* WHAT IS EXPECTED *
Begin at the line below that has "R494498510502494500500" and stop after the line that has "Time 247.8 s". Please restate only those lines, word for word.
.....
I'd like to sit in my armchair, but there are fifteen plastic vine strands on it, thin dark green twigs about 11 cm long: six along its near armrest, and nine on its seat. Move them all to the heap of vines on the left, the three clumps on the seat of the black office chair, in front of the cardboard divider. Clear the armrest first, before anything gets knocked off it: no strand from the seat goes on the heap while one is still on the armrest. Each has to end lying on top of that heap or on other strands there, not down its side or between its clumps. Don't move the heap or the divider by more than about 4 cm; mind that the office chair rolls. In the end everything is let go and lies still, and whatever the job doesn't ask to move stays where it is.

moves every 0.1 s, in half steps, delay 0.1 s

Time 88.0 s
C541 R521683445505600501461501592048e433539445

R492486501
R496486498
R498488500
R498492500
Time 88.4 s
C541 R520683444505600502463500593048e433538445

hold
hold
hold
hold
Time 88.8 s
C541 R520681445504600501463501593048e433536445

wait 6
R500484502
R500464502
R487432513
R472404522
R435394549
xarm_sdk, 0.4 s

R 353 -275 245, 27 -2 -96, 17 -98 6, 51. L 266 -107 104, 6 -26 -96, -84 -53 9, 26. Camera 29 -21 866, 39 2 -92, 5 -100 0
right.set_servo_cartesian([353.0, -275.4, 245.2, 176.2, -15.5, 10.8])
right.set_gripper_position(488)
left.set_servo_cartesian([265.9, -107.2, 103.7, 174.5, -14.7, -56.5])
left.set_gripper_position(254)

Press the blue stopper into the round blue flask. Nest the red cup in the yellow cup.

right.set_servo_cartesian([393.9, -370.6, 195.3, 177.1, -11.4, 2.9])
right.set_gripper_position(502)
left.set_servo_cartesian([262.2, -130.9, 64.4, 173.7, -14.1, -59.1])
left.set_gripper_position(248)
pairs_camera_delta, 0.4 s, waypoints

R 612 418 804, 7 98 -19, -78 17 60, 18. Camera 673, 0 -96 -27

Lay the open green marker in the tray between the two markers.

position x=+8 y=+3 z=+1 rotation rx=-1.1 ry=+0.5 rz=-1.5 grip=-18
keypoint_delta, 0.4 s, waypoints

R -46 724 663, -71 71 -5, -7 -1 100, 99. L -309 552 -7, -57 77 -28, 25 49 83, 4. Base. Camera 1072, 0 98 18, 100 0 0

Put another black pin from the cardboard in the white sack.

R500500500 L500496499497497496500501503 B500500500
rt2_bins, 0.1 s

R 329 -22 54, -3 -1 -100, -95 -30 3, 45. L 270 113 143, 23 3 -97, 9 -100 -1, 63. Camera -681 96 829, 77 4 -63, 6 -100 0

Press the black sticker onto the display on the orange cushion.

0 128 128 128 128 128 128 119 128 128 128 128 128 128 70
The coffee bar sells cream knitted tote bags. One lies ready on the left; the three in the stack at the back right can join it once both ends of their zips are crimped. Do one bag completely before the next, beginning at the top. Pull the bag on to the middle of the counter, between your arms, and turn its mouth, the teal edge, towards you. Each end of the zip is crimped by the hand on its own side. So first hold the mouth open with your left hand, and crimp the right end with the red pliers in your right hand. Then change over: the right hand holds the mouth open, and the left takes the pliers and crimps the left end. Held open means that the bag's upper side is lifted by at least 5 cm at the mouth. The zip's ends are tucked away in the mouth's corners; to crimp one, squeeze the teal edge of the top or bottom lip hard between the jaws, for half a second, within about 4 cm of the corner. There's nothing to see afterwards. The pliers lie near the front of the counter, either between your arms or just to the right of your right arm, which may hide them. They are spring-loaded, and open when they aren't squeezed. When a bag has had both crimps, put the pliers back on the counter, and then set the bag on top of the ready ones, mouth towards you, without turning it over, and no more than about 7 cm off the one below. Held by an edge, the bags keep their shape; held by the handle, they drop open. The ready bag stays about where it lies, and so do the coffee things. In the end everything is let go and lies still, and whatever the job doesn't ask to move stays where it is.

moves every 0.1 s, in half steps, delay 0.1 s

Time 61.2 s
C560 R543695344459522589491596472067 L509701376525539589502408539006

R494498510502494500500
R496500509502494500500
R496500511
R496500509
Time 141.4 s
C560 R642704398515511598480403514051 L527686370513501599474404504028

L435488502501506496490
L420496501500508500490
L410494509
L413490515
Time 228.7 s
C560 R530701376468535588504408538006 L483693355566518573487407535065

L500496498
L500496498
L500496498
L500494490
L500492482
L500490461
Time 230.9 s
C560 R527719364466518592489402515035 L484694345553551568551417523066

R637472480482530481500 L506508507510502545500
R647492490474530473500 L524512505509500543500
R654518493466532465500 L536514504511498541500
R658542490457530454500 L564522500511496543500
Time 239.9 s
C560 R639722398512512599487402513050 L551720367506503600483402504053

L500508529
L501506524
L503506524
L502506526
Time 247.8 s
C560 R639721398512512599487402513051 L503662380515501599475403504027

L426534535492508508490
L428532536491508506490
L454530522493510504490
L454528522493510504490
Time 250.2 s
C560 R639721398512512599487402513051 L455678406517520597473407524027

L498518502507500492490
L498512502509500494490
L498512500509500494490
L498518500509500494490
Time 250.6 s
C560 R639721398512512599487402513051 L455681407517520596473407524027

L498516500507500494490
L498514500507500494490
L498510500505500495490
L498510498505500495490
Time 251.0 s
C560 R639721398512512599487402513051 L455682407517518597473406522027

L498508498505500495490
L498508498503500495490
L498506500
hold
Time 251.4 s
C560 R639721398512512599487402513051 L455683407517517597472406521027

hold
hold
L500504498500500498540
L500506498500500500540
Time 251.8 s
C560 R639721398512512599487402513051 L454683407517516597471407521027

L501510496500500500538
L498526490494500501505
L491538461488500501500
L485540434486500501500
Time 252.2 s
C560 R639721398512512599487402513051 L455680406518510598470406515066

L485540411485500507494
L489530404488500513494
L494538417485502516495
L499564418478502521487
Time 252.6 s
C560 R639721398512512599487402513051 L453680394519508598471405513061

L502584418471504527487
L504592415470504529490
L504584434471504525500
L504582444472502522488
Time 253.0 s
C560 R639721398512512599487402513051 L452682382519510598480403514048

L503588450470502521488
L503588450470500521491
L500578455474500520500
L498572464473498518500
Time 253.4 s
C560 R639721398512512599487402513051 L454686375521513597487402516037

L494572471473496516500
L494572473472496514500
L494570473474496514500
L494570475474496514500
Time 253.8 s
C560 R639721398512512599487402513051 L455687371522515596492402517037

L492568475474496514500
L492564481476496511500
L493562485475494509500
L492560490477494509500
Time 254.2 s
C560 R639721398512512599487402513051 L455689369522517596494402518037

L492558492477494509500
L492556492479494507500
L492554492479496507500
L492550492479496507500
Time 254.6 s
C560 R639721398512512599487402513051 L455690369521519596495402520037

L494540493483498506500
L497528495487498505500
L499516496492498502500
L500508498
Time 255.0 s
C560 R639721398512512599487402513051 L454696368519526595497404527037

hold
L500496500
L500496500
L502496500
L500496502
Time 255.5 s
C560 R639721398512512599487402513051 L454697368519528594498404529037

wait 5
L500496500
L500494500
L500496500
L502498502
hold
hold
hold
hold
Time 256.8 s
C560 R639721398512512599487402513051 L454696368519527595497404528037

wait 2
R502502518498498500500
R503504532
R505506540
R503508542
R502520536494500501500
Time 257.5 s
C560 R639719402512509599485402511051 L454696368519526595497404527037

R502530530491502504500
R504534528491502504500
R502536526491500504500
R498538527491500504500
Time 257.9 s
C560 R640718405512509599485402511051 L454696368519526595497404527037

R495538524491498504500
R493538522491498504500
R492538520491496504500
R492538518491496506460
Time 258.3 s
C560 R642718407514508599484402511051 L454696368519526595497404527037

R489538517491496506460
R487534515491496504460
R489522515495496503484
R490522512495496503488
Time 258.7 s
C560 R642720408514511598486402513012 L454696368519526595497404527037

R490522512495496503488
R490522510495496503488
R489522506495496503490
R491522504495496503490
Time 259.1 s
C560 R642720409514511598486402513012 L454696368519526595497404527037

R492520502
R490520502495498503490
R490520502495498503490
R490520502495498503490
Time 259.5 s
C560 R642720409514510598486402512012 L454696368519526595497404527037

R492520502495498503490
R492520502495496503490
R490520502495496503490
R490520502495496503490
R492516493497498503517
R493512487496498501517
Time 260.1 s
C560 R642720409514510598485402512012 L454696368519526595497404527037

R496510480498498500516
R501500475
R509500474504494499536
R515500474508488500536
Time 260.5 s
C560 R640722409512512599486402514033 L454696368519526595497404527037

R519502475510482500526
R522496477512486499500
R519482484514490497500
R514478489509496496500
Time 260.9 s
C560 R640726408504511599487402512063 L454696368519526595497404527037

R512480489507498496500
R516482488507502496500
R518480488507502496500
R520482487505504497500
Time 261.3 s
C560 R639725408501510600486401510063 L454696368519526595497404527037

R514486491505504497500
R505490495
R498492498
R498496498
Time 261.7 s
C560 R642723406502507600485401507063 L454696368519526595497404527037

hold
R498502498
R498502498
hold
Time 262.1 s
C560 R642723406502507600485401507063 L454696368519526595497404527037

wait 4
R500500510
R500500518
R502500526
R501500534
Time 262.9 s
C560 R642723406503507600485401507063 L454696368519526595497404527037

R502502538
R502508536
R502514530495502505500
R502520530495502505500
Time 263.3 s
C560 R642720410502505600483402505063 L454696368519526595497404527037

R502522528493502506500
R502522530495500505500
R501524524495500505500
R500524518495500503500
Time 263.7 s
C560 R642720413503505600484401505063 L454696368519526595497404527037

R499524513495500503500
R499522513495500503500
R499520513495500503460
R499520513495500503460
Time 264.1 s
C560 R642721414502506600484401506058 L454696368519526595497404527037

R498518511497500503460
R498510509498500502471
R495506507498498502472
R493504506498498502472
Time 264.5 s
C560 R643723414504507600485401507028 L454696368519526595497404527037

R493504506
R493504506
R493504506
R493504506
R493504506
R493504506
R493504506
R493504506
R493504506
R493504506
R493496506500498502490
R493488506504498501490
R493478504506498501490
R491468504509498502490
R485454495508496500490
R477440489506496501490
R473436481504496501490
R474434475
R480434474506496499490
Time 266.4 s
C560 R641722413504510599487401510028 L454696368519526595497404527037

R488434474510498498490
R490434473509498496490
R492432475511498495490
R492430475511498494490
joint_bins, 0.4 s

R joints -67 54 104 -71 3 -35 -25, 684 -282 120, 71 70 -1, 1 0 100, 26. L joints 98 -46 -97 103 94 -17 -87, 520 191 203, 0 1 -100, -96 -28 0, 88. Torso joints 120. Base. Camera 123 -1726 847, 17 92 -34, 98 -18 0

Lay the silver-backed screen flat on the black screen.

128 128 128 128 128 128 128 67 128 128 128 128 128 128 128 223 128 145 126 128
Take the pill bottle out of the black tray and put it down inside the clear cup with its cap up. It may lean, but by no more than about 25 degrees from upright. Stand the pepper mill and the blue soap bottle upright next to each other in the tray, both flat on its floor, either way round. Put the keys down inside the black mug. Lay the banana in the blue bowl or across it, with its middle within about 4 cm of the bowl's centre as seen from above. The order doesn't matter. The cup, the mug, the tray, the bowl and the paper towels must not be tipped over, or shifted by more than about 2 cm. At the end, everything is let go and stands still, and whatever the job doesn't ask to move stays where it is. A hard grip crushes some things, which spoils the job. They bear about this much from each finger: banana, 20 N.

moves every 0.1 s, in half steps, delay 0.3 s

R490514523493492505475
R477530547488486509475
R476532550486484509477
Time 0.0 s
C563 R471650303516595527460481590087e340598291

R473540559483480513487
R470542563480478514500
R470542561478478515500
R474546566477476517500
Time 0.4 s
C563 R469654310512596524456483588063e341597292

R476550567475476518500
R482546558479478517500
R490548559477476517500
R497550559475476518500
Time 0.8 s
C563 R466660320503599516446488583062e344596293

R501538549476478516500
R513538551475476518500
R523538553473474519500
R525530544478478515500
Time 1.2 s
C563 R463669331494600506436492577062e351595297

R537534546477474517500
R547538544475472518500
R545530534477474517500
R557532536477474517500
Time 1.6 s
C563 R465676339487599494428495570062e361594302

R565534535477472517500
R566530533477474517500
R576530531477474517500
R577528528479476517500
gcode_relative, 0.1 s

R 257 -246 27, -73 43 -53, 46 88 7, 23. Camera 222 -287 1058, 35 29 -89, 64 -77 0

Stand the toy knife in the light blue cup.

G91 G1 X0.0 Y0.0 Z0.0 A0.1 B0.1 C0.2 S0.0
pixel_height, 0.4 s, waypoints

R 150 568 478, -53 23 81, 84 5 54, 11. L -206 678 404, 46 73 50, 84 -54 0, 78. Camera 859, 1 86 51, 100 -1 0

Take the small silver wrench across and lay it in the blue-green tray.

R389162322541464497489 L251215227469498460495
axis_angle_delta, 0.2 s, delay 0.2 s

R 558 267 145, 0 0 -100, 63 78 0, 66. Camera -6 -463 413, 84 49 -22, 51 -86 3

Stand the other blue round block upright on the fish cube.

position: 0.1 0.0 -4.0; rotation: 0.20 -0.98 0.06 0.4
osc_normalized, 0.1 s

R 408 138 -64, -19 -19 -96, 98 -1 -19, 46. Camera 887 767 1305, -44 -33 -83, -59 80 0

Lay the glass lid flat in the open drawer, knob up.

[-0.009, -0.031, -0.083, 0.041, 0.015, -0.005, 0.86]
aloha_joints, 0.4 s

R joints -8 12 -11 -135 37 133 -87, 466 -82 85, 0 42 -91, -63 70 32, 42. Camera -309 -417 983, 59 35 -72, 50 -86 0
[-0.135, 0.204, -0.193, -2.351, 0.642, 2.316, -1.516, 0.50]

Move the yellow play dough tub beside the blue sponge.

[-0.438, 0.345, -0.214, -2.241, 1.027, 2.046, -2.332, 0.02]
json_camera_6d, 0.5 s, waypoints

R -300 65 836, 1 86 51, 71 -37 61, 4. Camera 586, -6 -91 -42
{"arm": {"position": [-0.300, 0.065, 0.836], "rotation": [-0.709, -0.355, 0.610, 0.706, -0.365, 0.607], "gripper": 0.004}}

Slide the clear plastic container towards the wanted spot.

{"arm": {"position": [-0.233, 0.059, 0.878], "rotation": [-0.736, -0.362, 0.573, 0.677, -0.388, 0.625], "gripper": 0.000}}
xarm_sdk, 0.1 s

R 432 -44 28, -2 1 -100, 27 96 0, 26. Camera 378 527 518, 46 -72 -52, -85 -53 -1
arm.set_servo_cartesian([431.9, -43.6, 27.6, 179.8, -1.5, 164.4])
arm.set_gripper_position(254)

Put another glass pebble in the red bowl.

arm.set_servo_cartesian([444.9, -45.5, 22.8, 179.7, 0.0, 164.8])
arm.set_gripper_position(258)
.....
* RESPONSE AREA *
R494498510502494500500
R496500509502494500500
R496500511
R496500509
Time 141.4 s
C560 R642704398515511598480403514051 L527686370513501599474404504028

L435488502501506496490
L420496501500508500490
L410494509
L413490515
Time 228.7 s
C560 R530701376468535588504408538006 L483693355566518573487407535065

L500496498
L500496498
L500496498
L500494490
L500492482
L500490461
Time 230.9 s
C560 R527719364466518592489402515035 L484694345553551568551417523066

R637472480482530481500 L506508507510502545500
R647492490474530473500 L524512505509500543500
R654518493466532465500 L536514504511498541500
R658542490457530454500 L564522500511496543500
Time 239.9 s
C560 R639722398512512599487402513050 L551720367506503600483402504053

L500508529
L501506524
L503506524
L502506526
Time 247.8 s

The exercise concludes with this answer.